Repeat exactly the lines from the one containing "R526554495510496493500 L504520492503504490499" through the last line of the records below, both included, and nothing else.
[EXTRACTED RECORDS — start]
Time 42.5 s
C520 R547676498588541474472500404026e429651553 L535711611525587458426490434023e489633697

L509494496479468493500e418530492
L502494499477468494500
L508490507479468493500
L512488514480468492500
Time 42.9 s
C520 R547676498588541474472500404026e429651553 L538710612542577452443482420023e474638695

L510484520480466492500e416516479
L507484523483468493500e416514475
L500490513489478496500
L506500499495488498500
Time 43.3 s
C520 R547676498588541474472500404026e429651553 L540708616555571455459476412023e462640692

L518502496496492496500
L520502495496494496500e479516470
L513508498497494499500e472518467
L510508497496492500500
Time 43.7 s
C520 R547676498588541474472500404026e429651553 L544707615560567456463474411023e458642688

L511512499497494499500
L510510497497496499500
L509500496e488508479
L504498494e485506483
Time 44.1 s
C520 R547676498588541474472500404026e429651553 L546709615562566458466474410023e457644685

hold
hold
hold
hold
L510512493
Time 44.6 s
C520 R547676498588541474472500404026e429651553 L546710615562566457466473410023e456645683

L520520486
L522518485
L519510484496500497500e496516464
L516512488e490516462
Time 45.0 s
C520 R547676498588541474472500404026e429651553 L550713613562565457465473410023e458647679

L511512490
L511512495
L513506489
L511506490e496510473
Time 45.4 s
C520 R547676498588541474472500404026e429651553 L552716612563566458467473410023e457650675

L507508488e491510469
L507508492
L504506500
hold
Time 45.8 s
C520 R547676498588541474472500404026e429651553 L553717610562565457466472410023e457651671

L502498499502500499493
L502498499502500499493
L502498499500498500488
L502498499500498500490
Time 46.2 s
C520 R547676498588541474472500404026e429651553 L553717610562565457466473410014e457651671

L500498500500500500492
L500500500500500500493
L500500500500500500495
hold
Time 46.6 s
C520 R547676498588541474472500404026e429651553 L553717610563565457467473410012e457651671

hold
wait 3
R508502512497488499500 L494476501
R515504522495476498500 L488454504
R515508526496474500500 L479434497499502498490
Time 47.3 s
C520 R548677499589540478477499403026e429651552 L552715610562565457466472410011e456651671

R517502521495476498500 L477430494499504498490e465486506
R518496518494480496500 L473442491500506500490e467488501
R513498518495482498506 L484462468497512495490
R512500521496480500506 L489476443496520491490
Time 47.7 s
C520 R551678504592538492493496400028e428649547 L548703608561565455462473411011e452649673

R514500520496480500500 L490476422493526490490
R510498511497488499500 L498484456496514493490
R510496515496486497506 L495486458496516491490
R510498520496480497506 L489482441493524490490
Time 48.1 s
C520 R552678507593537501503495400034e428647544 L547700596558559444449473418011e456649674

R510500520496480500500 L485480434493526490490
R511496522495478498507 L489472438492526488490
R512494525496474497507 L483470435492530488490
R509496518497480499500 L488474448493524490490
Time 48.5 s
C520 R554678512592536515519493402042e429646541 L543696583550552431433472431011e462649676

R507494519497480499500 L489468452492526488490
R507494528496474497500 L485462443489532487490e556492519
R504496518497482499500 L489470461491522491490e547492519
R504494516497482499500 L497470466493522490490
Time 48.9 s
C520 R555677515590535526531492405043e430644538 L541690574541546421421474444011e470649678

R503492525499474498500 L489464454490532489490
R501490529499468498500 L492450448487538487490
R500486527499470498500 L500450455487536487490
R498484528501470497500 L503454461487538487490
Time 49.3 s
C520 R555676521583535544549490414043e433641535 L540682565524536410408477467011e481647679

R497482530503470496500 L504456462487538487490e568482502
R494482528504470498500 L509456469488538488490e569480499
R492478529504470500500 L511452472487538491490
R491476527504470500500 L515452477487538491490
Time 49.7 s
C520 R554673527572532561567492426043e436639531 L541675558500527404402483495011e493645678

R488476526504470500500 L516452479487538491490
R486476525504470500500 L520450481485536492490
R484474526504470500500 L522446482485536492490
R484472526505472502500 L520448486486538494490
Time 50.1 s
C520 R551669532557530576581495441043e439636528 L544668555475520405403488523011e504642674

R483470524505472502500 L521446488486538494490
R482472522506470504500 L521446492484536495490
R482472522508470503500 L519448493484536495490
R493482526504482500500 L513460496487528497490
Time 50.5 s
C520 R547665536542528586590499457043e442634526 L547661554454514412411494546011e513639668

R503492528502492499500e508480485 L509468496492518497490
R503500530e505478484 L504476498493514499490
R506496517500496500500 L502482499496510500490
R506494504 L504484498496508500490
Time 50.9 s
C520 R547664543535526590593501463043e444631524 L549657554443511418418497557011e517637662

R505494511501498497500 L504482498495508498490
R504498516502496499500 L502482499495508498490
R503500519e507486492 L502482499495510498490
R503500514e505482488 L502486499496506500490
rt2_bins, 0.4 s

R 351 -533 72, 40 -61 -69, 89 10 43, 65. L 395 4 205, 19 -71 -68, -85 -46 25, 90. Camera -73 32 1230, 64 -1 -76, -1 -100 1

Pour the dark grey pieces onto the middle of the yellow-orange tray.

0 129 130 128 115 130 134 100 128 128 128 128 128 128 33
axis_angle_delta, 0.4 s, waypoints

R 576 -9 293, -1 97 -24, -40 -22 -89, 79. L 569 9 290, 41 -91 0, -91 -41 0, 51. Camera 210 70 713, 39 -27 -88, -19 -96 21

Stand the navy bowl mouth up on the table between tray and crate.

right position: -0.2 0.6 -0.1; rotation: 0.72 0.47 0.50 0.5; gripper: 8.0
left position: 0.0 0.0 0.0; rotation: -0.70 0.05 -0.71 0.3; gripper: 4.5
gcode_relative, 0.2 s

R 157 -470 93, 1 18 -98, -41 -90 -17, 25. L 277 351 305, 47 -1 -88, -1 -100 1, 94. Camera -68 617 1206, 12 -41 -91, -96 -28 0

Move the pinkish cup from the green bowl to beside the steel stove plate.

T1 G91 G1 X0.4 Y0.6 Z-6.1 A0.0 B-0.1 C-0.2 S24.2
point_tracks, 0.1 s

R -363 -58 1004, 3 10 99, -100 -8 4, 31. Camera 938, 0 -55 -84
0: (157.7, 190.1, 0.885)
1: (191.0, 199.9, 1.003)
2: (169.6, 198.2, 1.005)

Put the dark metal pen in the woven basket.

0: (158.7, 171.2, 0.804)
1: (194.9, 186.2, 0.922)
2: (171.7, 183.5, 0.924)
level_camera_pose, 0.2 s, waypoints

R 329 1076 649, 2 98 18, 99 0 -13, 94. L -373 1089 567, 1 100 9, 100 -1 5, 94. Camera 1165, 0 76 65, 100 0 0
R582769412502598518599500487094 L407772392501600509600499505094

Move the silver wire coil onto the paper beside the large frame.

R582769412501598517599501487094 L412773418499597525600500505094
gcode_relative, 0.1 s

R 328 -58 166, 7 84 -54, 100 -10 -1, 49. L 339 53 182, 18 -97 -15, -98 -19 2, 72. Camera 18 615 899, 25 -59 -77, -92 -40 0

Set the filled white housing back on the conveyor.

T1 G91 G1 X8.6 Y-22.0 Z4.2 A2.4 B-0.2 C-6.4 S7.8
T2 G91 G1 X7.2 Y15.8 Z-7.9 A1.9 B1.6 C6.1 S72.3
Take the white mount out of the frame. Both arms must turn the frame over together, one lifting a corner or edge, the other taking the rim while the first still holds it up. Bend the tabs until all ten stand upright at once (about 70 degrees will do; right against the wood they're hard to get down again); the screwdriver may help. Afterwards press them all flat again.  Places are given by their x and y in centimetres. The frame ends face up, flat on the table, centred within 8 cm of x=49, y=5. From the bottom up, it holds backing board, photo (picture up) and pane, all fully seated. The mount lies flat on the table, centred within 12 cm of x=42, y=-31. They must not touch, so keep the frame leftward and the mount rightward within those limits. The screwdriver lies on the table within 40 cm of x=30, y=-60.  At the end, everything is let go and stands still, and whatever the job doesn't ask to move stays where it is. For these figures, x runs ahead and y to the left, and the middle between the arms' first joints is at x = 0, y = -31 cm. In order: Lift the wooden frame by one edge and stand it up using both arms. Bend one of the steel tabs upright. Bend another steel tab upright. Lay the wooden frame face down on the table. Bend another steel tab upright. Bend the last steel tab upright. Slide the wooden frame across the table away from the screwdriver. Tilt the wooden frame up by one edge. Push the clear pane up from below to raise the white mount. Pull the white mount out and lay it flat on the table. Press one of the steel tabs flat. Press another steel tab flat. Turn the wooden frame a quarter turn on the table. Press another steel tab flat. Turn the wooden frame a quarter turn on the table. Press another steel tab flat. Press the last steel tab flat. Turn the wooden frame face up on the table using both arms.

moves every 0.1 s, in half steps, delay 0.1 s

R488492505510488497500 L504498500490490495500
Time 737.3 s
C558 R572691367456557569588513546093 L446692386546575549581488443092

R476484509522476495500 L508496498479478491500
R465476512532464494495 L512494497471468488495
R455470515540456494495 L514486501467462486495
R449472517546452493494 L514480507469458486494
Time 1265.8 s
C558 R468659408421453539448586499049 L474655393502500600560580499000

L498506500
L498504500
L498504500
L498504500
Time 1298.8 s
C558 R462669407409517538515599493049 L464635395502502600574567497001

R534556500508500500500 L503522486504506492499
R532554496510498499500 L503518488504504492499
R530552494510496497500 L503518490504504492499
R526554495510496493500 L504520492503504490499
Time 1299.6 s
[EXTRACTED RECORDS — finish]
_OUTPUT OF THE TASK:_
R526554495510496493500 L504520492503504490499
Time 1299.6 s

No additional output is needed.